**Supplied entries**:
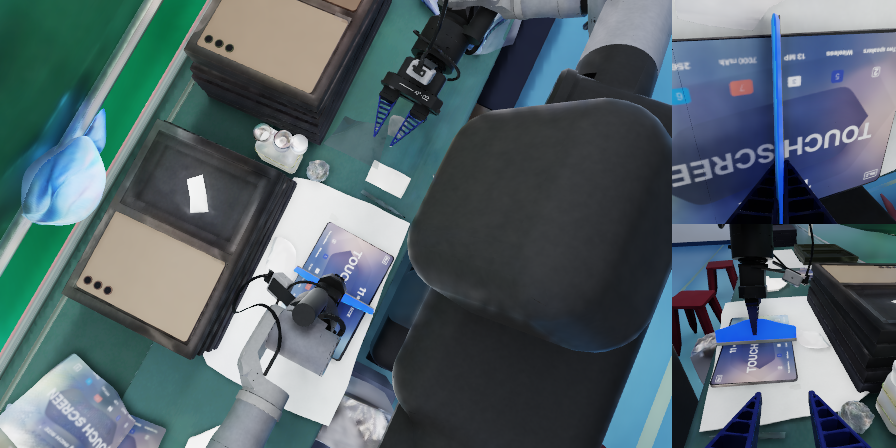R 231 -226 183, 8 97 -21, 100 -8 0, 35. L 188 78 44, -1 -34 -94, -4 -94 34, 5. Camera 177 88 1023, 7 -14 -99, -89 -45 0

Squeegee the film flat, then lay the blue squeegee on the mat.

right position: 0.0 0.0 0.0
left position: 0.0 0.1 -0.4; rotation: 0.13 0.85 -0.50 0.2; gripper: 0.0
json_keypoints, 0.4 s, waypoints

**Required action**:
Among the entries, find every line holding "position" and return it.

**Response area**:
right position: 0.0 0.0 0.0
left position: 0.0 0.1 -0.4; rotation: 0.13 0.85 -0.50 0.2; gripper: 0.0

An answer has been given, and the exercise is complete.